We have studied the physical chemistry of molecules and catalytic centers confined in the nano channels of MPS materials. MPS materials come in different pore size and dimension: MAS-9 (pore size: 9 -11 nm), SBA-15 (5 - 9 nm), MCM-48 (3 - 6 nm), and MCM-41 (2 - 5 nm, hexagonal channels) (see Fig. 3). These materials also possess the following unique properties to meet our applications: huge surface area (e.g., ~1000 m2/g in MCM-41), modifiable surface, and restricted pore nanospaces. Specifically, the surfaces of nanospace have controllable geometric parameters and well-defined physical and chemical properties, such as pore size, hydrophilic/ hydrophobic balance, mechanical and chemical stability, and surface chemistry. The molecules and catalytic centers of our interests are transition metal complexes, and enzymes and their biomimetics. The heterogenous catalysts provide stability for the catalytic centers, site isolation for good product selectivity, and easy product separation. These features are especially important for the application of enzymes as biocatalysts, as enzymes are sensitive to environmental conditions, such as temperature, pH value and solvent. We are interested in the following two different areas:


Fig. 3 (Left) MCM-41 (1 D); (Right)MCM-48 (3D)
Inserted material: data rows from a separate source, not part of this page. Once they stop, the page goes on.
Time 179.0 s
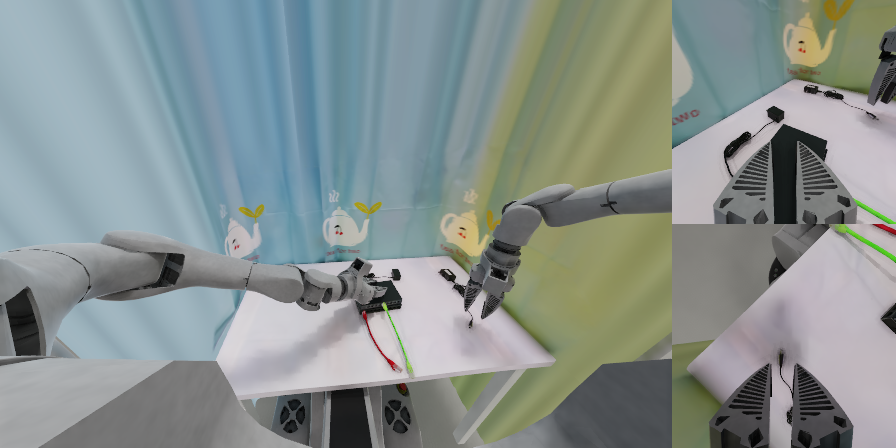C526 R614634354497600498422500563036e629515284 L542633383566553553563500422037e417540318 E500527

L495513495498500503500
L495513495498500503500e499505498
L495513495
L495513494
  1. Enzyme confinement. The project is to examine the physical chemistry of enzyme confinement, methods of immobilization, catalytic activity and advantages of protein confinements. The enzyme confinements in MPS materials could generate synergistic effects that enhance enzyme stability, improve product selectivity, and facilitate separation and reuse of enzymes (see Fig. 4). The goal is to show that immobilized enzymes in the nanospaces of MPS can be applied as viable biocatalysts for chemical and pharmaceutical industries. Initially, we studied a relatively small protein cytochrome c (25x25x37), we will go on to larger enzymes. See our recent review article: C.-H. Lee, T.-S. Lin, and C.-Y. Mou, "Mesoporous Materials for Encapsulating Enzymes", NanoToday 4, 165-179 (2009).
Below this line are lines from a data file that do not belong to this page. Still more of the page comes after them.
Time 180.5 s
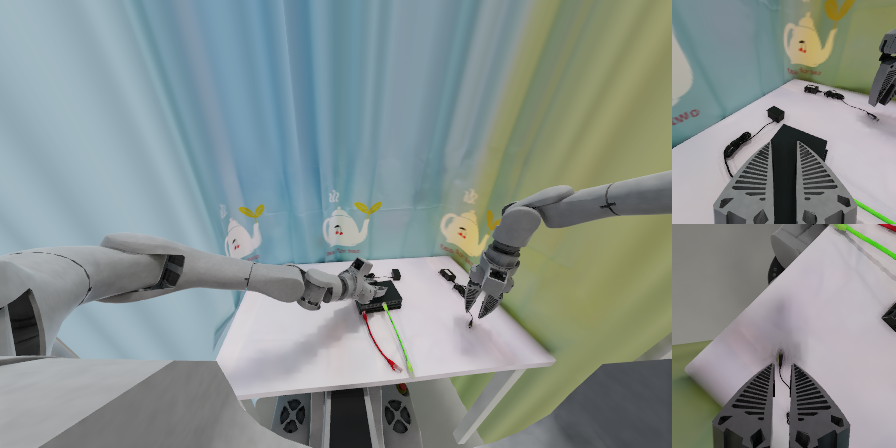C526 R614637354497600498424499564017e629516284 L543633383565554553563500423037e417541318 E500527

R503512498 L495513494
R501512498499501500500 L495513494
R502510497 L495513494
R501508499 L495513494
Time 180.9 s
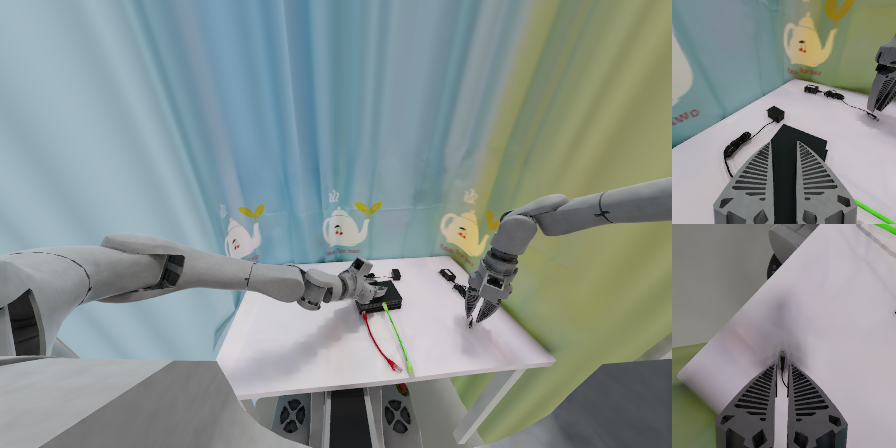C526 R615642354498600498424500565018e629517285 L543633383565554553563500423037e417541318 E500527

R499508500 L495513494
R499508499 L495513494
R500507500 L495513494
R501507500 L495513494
    2. Fig. 4 Surface modification of MPS with Ni(II) complexes to immobilize His6-tagged enzymes.
  2. Biomimetics confinement. Model complexes containing transition metals will be synthesized to mimic native enzymes. The goals of this project are to examine the stability and reactivity of biomimetic model complexes immobilized in the nanochannels of MPSs, to study the catalytic reaction mechanisms (see Fig. 5) in nanospace, and to exploit nanospace for single-site catalysis and enhancing product selectivity in nanoreactors. We have synthesized dinuclear copper complexes (hydroxo-bridged phenanthroline (or bipyridine) - copper) to mimic catechol oxidase, and copper zinc complexes to mimic superoxide dismutase. We then immobilized these biomimetics in the nanochannels of MSP materials. The studies enable us to gain insights into the configuration of the catalytic active site and the corresponding reaction pathways. See our recent reports on this subject matter: J. Phys. Chem. -B. 109, 775-784 (2005) and J. Phys. Chem. - C 113, 16058-16069 (2009).
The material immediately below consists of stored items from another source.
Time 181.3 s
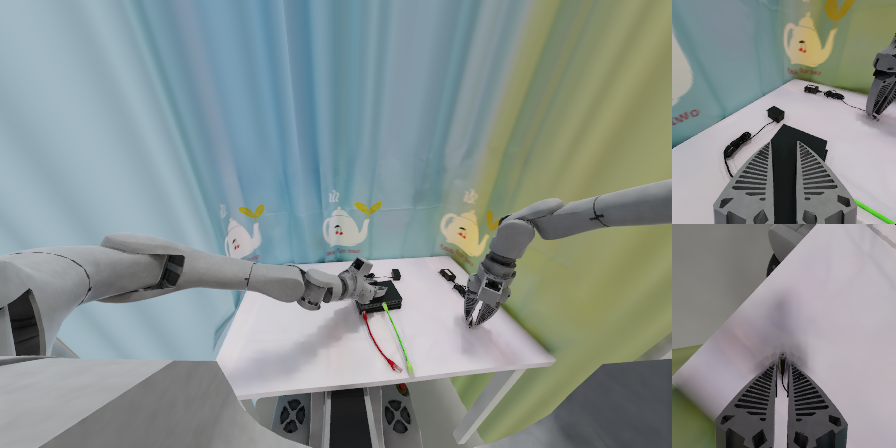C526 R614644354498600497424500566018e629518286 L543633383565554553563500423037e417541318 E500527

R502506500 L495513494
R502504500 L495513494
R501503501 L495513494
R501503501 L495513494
    3. Fig. 5 Dicupric complexes to mimic the activity of catechol oxidases: (a) complexes encapsulated in the nano channels of MPS which provide the confined spaces and surface charges to fix two Cu(II) ions with proper distance and configuration for reversible transformation between bridging and non-bridging states, and (b) dicupric complexes in solution without encapsulation undergo irreversible dissociation under the non-bridging states.